Interrogé par l'AFP, il affirme que Langouët «est engagée depuis 20 ans dans la transition écologique», avec une cantine 100% bio et locale depuis 2004, l'arrêt du désherbage chimique dès 1999, deux éco-hameaux et un travail sur la réduction de l'empreinte carbone du village. 

«Tous ces efforts sont atténués par le fait qu'une partie des agriculteurs n'a pas pris la mesure de la nécessité de se passer des pesticides de synthèse», déplore le maire, qui dit pouvoir compter sur le soutien des habitants, lesquels ont d'ailleurs créé le collectif «Nous voulons des coquelicots».

«Je suis inquiète depuis très longtemps des conséquences de l'usage des pesticides sur la santé de mes enfants et petits-enfants», confie Nicole Duperron-Anneix, membre du collectif et qui vit «au milieu des champs».

«Les enfants mangent bio à la cantine, habitent dans des bâtiments éco-conçus mais ils vivent près des champs et on a retrouvé des taux de glyphosate très élevés dans les urines de deux d'entre eux», s’alarme-t-elle.

Mécontentement des agriculteurs

Du côté des agriculteurs, ceux qui n'ont pas pris le virage du bio ne cachent pas leur colère. «La décision du maire a été prise sans concertation », juge ainsi Dominique Hamon, éleveur bovin depuis 1981. «C'est comme si on vous enlevait votre ordinateur et qu'on vous disait d'aller téléphoner à la cabine à 15 kilomètres», ironise-t-il. 

«J'ai 35 hectares de maïs pour nourrir mes bêtes. On est obligé de traiter pour éviter les mauvaises herbes. Je sais que ça pollue mais en 40 ans, on a drôlement changé nos façons de travailler et on n'est plus des apprentis sorciers», plaide-t-il.

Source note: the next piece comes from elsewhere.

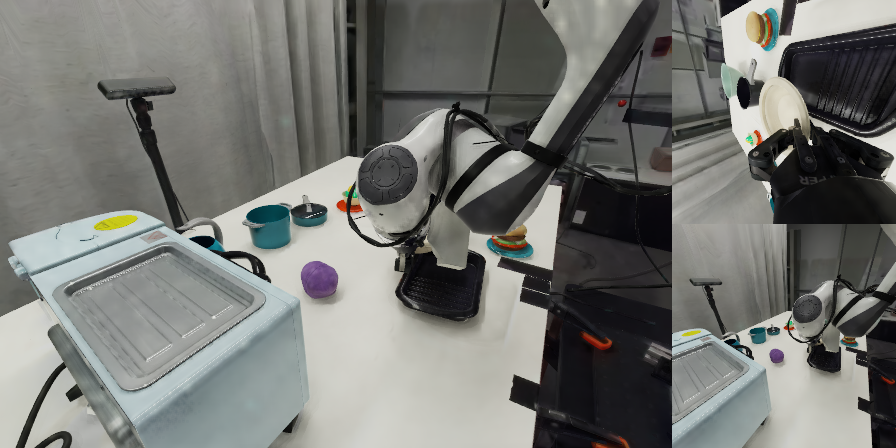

En France, plus d'une dizaine de maires ont pris depuis deux ans des arrêtés contre l’usage de pesticides. Dans un courrier demandant l'annulation en référé de celui de Langouët, le préfet d'Ille-et-Vilaine mentionne que le tribunal administratif de Lyon a déjà annulé en 2012 un arrêté semblable, estimant le maire incompétent pour statuer dans un domaine dévolu à l’Etat.

Pour le préfet «aucune péril imminent»

Il juge également qu'il n'existe «aucun péril imminent» à Langouët, rappelant que les produits chimiques utilisés disposent d'une autorisation de mise sur le marché et que l'Agence nationale de sécurité sanitaire (Anses) est seule fondée à agir en cas d'éléments scientifiques nouveaux, comme la présence de nanoparticules dans ces produits ou l'existence de perturbateurs endocriniens, arguments invoqués par le maire.

De son côté, Daniel Cueff, soutenu par un collectif d'une vingtaine d'associations écologistes, entend démontrer sa compétence et a produit en réponse un mémoire de «plusieurs dizaines de pages» et fait valoir une «carence de l’Etat».

«Il n'existe pas de réglementation en France sur la concentration des pesticides dans l'air ni de zone tampon entre les champs traités et les habitations alors que l'Organisation mondiale de la Santé a classé en 2015 le glyphosate comme cancérigène probable», soutient-il.

Il se réfère aussi à un arrêté du Conseil d’Etat qui a partiellement annulé un arrêté réglementant l'utilisation des pesticides au motif qu'il ne protégeait pas suffisamment la santé des riverains.